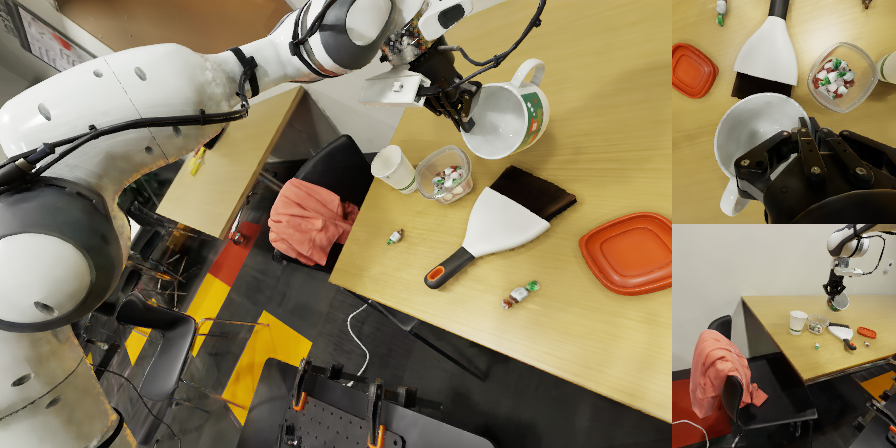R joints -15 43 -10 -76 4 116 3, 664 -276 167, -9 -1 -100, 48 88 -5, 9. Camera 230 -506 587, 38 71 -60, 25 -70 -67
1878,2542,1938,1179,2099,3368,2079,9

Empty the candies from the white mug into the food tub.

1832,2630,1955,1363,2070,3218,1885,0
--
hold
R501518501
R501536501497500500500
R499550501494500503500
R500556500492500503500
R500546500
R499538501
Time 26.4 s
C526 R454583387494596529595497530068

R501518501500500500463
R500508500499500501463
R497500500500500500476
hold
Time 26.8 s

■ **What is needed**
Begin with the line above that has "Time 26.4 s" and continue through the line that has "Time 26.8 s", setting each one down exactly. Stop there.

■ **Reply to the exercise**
Time 26.4 s
C526 R454583387494596529595497530068

R501518501500500500463
R500508500499500501463
R497500500500500500476
hold
Time 26.8 s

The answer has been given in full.